Let me try to outline a possible explanation of how certain numerical parameters originating in calculations of quantum-mechanical probabilities turn into what we call the mass, the energy, and the momentum of a particle.
An important calculational tool is the (single-particle) propagator, which is used to calculate the probability with which a particle detected at spacetime point A will be detected at spacetime point B. It can be obtained by summing over all possible paths leading from A to B. Each path contributes a phase factor.

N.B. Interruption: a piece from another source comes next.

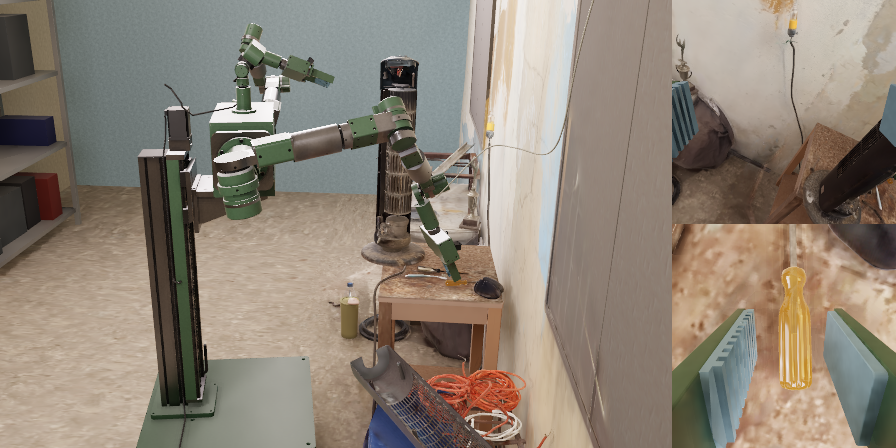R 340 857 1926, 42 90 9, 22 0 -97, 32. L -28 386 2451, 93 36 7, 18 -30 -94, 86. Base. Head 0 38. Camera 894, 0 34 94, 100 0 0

Imagine a particle that travels along one of these paths. Further imagine that the particle "ticks" whenever the phase associated with the path segment already traveled increases by 2π. Except for the units, the rate at which the particle ticks is the particle's mass. In other words, m = N/T, where N is the number of ticks produced during a proper time interval T. Multiply this by Planck's constant h to convert it into energy units. When expressed in energy units, we call it the particle's rest-energy. Divide this by the square of the speed of light c to convert it into mass units. When expressed in mass units, we call it the particle's (rest)mass.

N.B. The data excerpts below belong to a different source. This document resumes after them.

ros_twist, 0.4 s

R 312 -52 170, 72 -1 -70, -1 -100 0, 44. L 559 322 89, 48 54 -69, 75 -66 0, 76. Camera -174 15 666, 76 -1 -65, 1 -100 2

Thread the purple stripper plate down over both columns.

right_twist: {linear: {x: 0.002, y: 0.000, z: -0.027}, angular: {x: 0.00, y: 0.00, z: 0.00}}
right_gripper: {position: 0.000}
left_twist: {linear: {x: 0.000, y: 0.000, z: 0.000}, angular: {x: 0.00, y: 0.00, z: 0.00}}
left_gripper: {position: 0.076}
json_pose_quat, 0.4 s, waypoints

While there is no mass other than rest mass, there is a difference between the particle's rest-energy (a.k.a. mass) and its energy. The former essentially equals ticks per units of proper time, while the latter essentially equals ticks per units of coordinate time, provided that inertial coordinates are used.
Now consider an infinitesimal path segment at (t,x,y,z) with components (dt,dx,dy,dz). It is convenient to measure the corresponding phase difference dα in units of action. The corresponding infinitesimal action then is : dS = ħ dα.
If the particle is moving freely, then dS will have no explicit dependence on (t,x,y,z). The particle will behave the same no matter where and when. If dS does not (explicitly) depend on t, dS defines a constant, and this is what we call the particle's energy. If dS does not explicitly depend on x,y,z, then dS defines another constant, the particle's momentum.
Thus by the particle's energy we mean the particular quantity which is constant because dS does not (explicitly) depend on t, and by the particle's momentum we mean the particular quantity which is constant because dS does not (explicitly) depend on x,y,z. Note that these definitions imply that the energy and the momentum of a free particle are necessarily constant.
If there are freely moving particles (that is, if we ignore spacetime curvature), and if we are interested in the classical limit, in which quantum mechanics degenerates into classical mechanics, then the only possible way we have to mathematically describe effects on the motion of a particle is to add to the action differential dS of a freely moving particle a term that is linear in the coordinate differentials:
$$-V(t,x,y,z) dt + A(t,x,y,z) dx + B(t,x,y,z) dy+ C(t,x,y,z) dz.$$
In the classical limit, in which the particle follows the path that minimizes the action, V becomes the particle's potential energy, while A,B,C become the components of the particle's potential momentum. The path that minimizes the action satisfies the Lorentz force law. This contains the components of the classical electromagnetic field, which are defined in terms of the fields V,A,B,C. If we use the Newtonian gravitation potential V (with A,B,C = 0), we similarly obtain Newton's law of gravity.